Mark Kiszla: Avs survive mugging by dirty Kings, get revenge with 2-1 victory
The Colorado Avalanche laced up their skates for a hockey game and a UFC fight broke out.
This bitterly fought 2-1 overtime victory over the Los Angeles Kings should’ve been staged inside a steel cage rather than on a sheet of ice. Nicolas Roy put the visitors out of their misery with a hard-working goal in the extra period.
Ugly happens when your NHL playoff foe is a royal pain in the arse. Rather than sticks, the Kings should carry clubs. Or maybe nunchucks.
Yes, there are toothless wonders who might applaud this bar brawl of a game as old-time hockey.
My belief? It was a bush-league attempt by the Kings to eradicate anything resembling a test of skill.
Ladies and gentlemen of the jury, I present Exhibit A in my case: Kings fourth-line hack Jeff Malott’s cynical effort to rattle the brain of Cale Makar with a sharp elbow directed at the head of Colorado’s all-star defenseman.

The enduring images of this no-holds-barred and poorly policed game will never hang in a museum. But the videotape should be sent directly to the NHL’s Department of Player Safety.
As a generational talent, Makar takes home a $9 million annual salary, and he’s worth every penny. Malott is paid $775,000 to muck up the beauty of this sport.
Hey, everybody has a job to do.
But when Malott goes head-hunting, he deserves a call from the league office for a stern lecture, if not a one-game suspension.
“There were big hits. We gave some. We took some, too,” said Colorado coach Jared Bednar, who believes Kings’ effort to knock the stuffing out of the Avs only ratchets up his players’ competitive intensity. “It’s all right. That’s what is going to happen this time of year. You’re playing a big, strong physical team.”
This knock-down, drag-out playoff tussle could be considered a work of art only if you love the sound of breaking glass. And that happened in the second period, when rowdy fans behind the Los Angeles bench shattered a pane of glass, causing dozens of jagged pieces to rain down on the visitors.
I’m surprised the Kings didn’t chew the shards while the crack Ball Arena maintenance crew took nearly 20 minutes to perform meatball surgery and replace the glass.
“The second period felt like it was three hours long,” Avs captain Gabe Landeskog said.
Through two games of this best-of-seven series, isn’t it already obvious?
L.A. would much rather trade punches than shots on goal with the Avalanche.

These Kings stink at putting the biscuit in the basket, so they resorted to putting an elbow upside the head of Makar.

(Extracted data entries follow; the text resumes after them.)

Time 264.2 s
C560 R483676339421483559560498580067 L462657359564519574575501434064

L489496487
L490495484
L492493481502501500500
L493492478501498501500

Malott, whose brother Mike throws punches for a living as a UFC fighter, gave Makar a cheap shot late in the first period.
No penalty was called by on-ice officials who had already abdicated their responsibility to police the game.
Only minutes earlier, third-line L.A. center Scott Laughton took advantage of a scrum near the Avalanche goal by taking Makar to the ice, then used his body weight in an attempt to squish the all-star defenseman like a bug.
These Kings are clowns.
In Game 1, L.A. forward Adrian Kempe rabbit punched Makar in the back of the head.
Notice a pattern developing?
According to the Kings’ rude and crude calculus, their only shot at beating the Avs is to beat them up.
Heck, Los Angeles coach D.J. Smith admitted as much after Colorado came away with a 2-1 victory in the series opener when he vowed the Kings would get more physical with the most skilled team in the NHL.
Although the strategy is as crude as a caveman, it’s not like Smith has much choice. With the best days of prime-time players Anze Kopitar and Drew Doughty behind them, the Kings are over the hill and sliding toward irrelevancy.
So give credit where it’s due. Although Colorado goaltender Scott Wedgewood was rock solid, the Kings skated through the sludge of a scoreless tie to get a power-play goal on a wrist shot by Artemi Panarin a little over 13 minutes into the third period.
With the clock ticking anxiously toward the final horn, Landeskog came up big with a clutch goal with only 3:35 remaining in regulation.
This brand of physical hockey is going to leave a mark, not to mention welts and bruises, on Colorado players. That’s why the long, bumpy road to the Stanley Cup is so physically taxing and mentally draining.
The last thing Nathan MacKinnon or Martin Necas need is a long playoff series against an inferior team whose only real strategy seems to be to inflict as much pain on a legit championship contender as Malott and his ham-fisted teammates can deliver.
The Avalanche need to put these L.A. Bozos out of their misery before somebody important wearing a burgundy and blue sweater gets hurt by some clown’s cheap shot.